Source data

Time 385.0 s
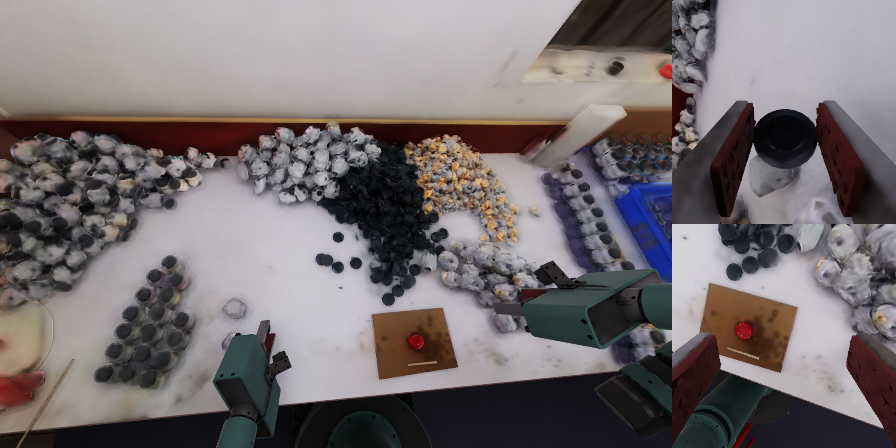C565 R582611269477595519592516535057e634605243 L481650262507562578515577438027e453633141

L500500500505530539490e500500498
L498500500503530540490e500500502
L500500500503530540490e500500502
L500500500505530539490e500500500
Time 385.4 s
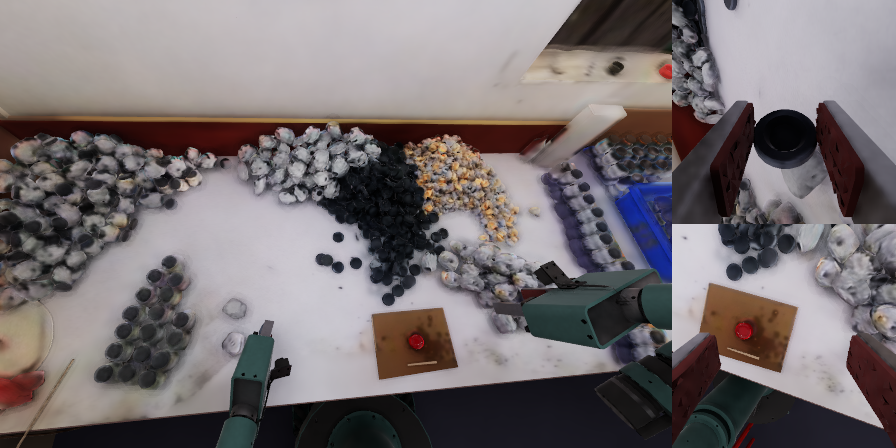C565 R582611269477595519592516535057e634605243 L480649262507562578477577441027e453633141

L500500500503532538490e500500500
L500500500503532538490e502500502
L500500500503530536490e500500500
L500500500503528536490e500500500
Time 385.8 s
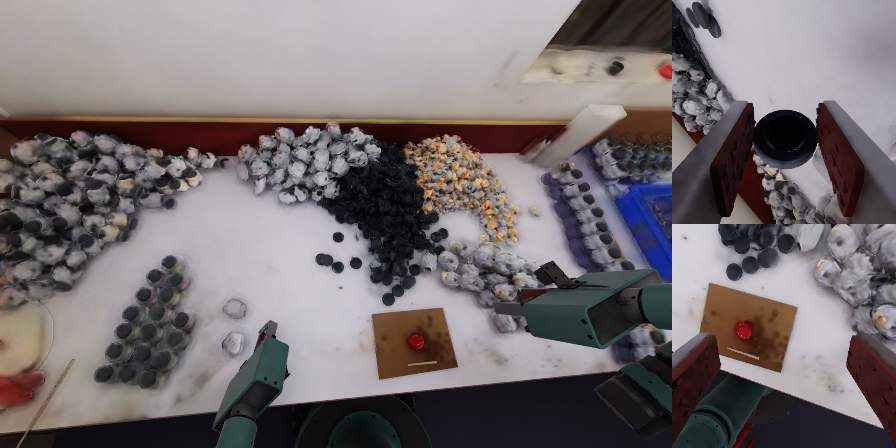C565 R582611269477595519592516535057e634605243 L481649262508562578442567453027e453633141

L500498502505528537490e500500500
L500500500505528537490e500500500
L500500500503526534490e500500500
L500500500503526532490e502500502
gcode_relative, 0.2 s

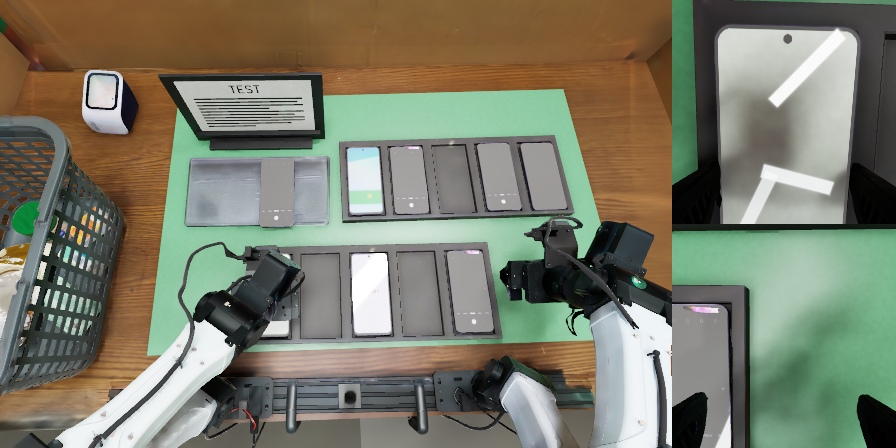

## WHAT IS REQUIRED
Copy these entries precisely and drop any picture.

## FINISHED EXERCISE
Time 385.0 s
C565 R582611269477595519592516535057e634605243 L481650262507562578515577438027e453633141

L500500500505530539490e500500498
L498500500503530540490e500500502
L500500500503530540490e500500502
L500500500505530539490e500500500
Time 385.4 s
C565 R582611269477595519592516535057e634605243 L480649262507562578477577441027e453633141

L500500500503532538490e500500500
L500500500503532538490e502500502
L500500500503530536490e500500500
L500500500503528536490e500500500
Time 385.8 s
C565 R582611269477595519592516535057e634605243 L481649262508562578442567453027e453633141

L500498502505528537490e500500500
L500500500505528537490e500500500
L500500500503526534490e500500500
L500500500503526532490e502500502
gcode_relative, 0.2 s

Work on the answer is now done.